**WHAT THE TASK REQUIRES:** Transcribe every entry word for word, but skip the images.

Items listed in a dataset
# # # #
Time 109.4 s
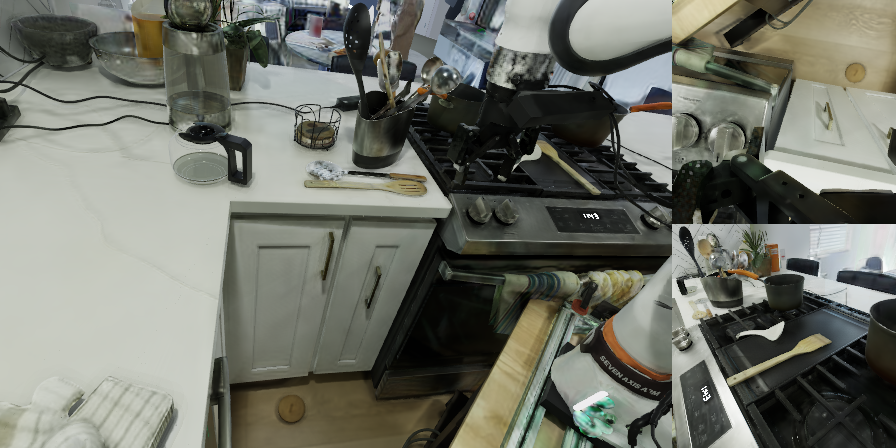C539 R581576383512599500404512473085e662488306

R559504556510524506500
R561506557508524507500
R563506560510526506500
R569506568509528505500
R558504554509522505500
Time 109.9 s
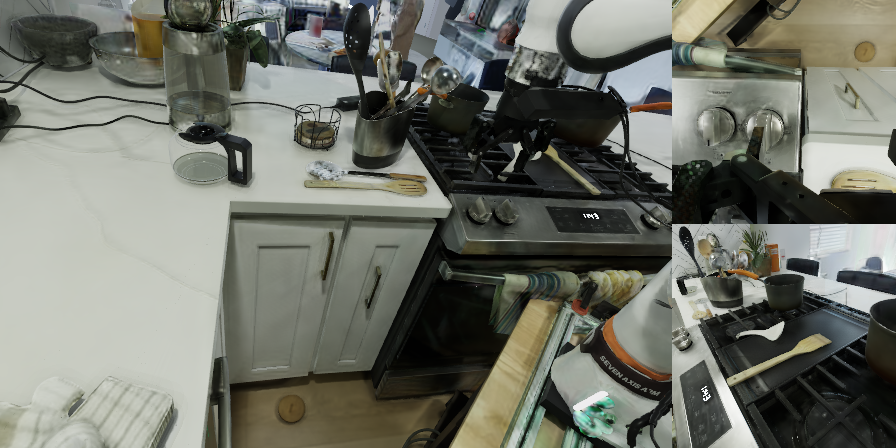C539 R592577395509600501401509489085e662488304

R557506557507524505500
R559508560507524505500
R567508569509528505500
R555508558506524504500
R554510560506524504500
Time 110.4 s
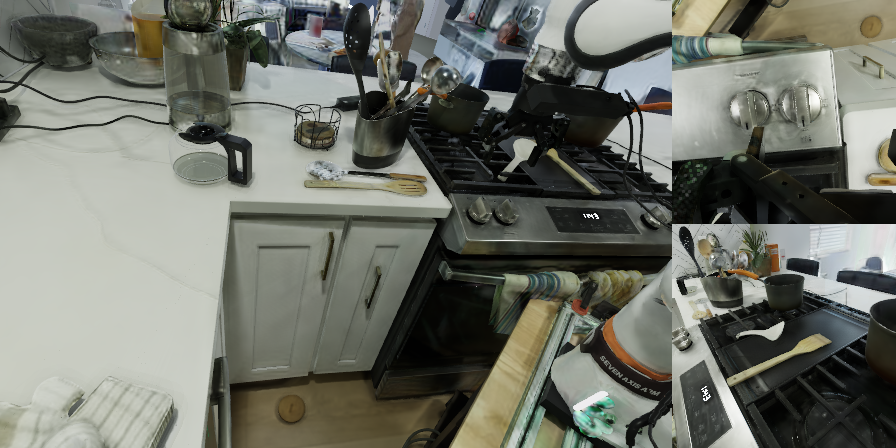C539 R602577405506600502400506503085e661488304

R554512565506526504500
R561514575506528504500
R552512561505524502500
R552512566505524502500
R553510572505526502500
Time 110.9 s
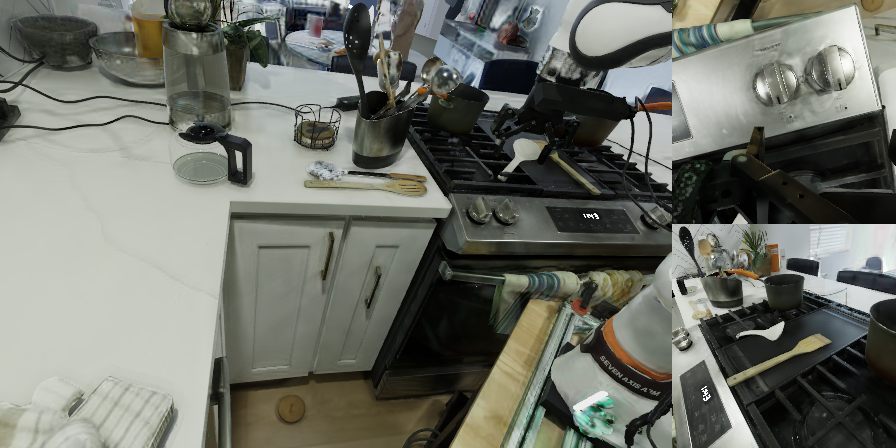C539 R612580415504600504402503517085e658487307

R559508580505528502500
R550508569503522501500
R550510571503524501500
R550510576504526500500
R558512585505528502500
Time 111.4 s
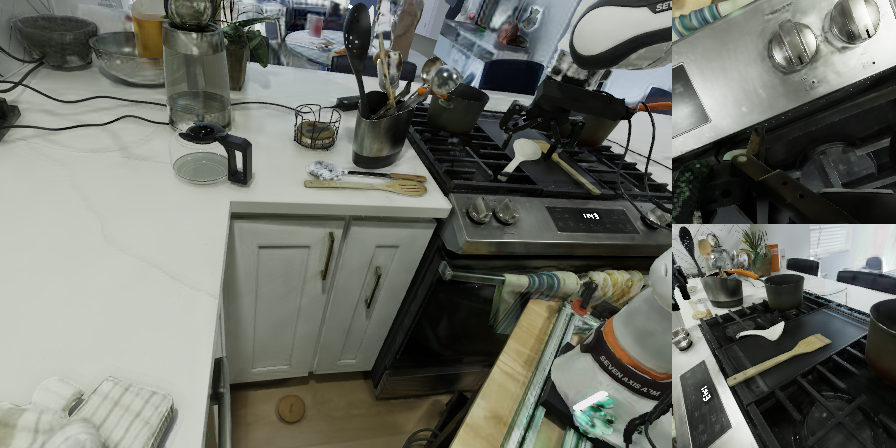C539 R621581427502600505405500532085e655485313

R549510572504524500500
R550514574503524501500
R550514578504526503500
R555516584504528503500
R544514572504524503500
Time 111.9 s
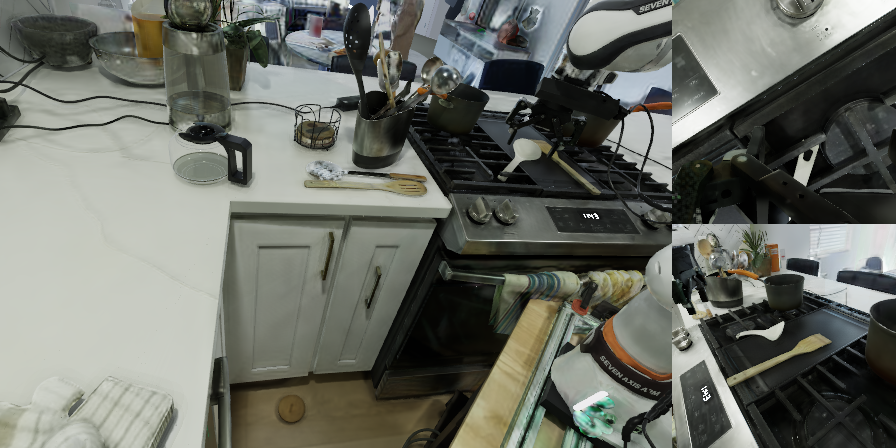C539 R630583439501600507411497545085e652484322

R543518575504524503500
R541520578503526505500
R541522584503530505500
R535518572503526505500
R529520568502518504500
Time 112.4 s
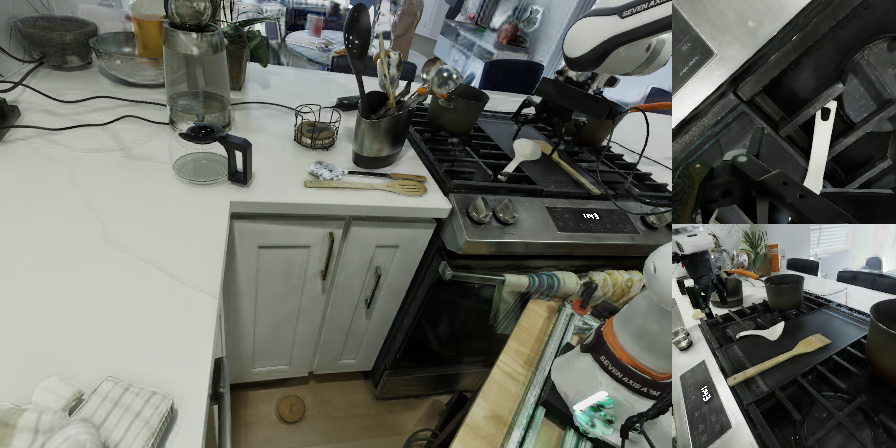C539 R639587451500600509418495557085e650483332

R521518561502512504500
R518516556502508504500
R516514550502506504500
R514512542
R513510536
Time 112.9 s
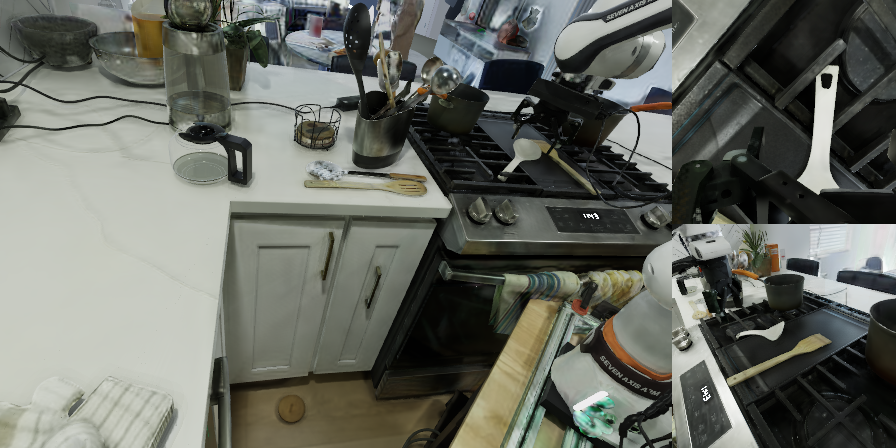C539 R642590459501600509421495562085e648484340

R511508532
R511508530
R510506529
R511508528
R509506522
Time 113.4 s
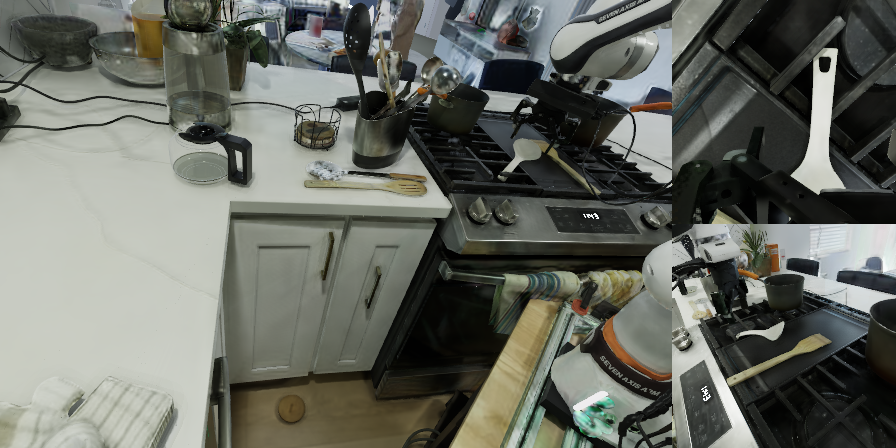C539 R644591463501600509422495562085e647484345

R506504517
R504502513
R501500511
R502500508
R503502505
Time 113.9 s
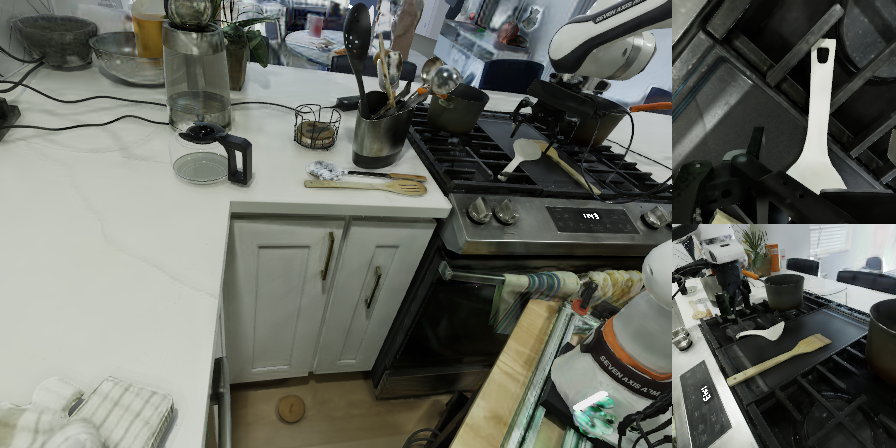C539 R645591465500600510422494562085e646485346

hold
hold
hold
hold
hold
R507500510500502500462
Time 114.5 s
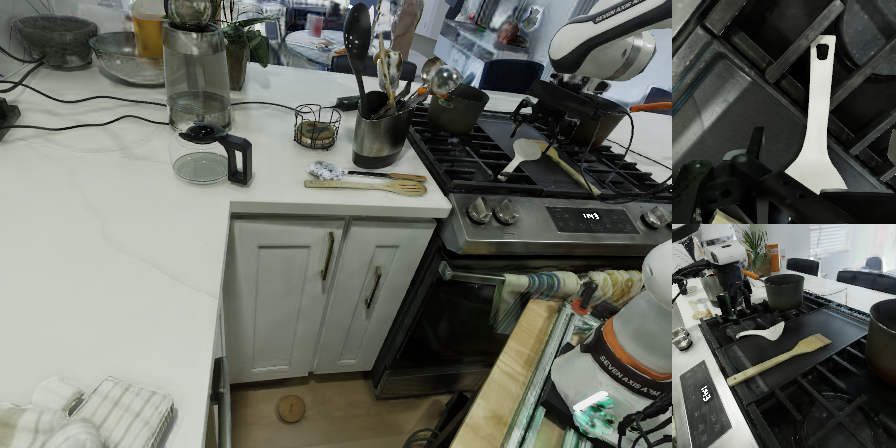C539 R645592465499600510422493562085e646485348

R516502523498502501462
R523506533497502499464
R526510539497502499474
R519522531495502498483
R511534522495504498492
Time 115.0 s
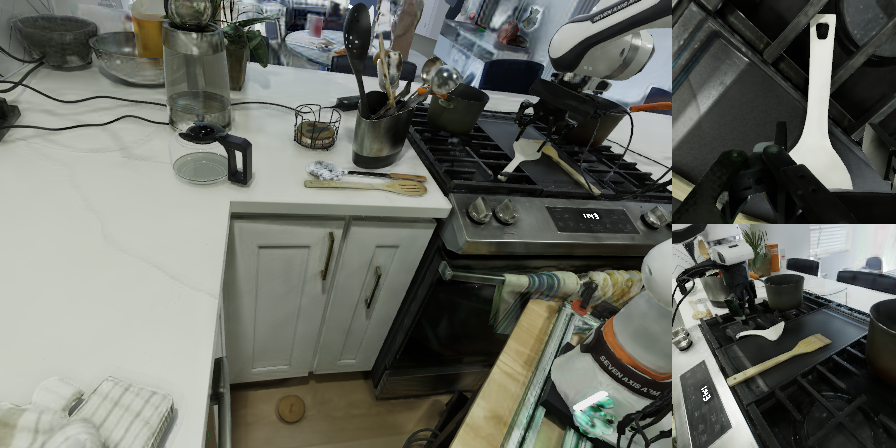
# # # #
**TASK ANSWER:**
Time 109.4 s
C539 R581576383512599500404512473085e662488306

R559504556510524506500
R561506557508524507500
R563506560510526506500
R569506568509528505500
R558504554509522505500
Time 109.9 s
C539 R592577395509600501401509489085e662488304

R557506557507524505500
R559508560507524505500
R567508569509528505500
R555508558506524504500
R554510560506524504500
Time 110.4 s
C539 R602577405506600502400506503085e661488304

R554512565506526504500
R561514575506528504500
R552512561505524502500
R552512566505524502500
R553510572505526502500
Time 110.9 s
C539 R612580415504600504402503517085e658487307

R559508580505528502500
R550508569503522501500
R550510571503524501500
R550510576504526500500
R558512585505528502500
Time 111.4 s
C539 R621581427502600505405500532085e655485313

R549510572504524500500
R550514574503524501500
R550514578504526503500
R555516584504528503500
R544514572504524503500
Time 111.9 s
C539 R630583439501600507411497545085e652484322

R543518575504524503500
R541520578503526505500
R541522584503530505500
R535518572503526505500
R529520568502518504500
Time 112.4 s
C539 R639587451500600509418495557085e650483332

R521518561502512504500
R518516556502508504500
R516514550502506504500
R514512542
R513510536
Time 112.9 s
C539 R642590459501600509421495562085e648484340

R511508532
R511508530
R510506529
R511508528
R509506522
Time 113.4 s
C539 R644591463501600509422495562085e647484345

R506504517
R504502513
R501500511
R502500508
R503502505
Time 113.9 s
C539 R645591465500600510422494562085e646485346

hold
hold
hold
hold
hold
R507500510500502500462
Time 114.5 s
C539 R645592465499600510422493562085e646485348

R516502523498502501462
R523506533497502499464
R526510539497502499474
R519522531495502498483
R511534522495504498492
Time 115.0 s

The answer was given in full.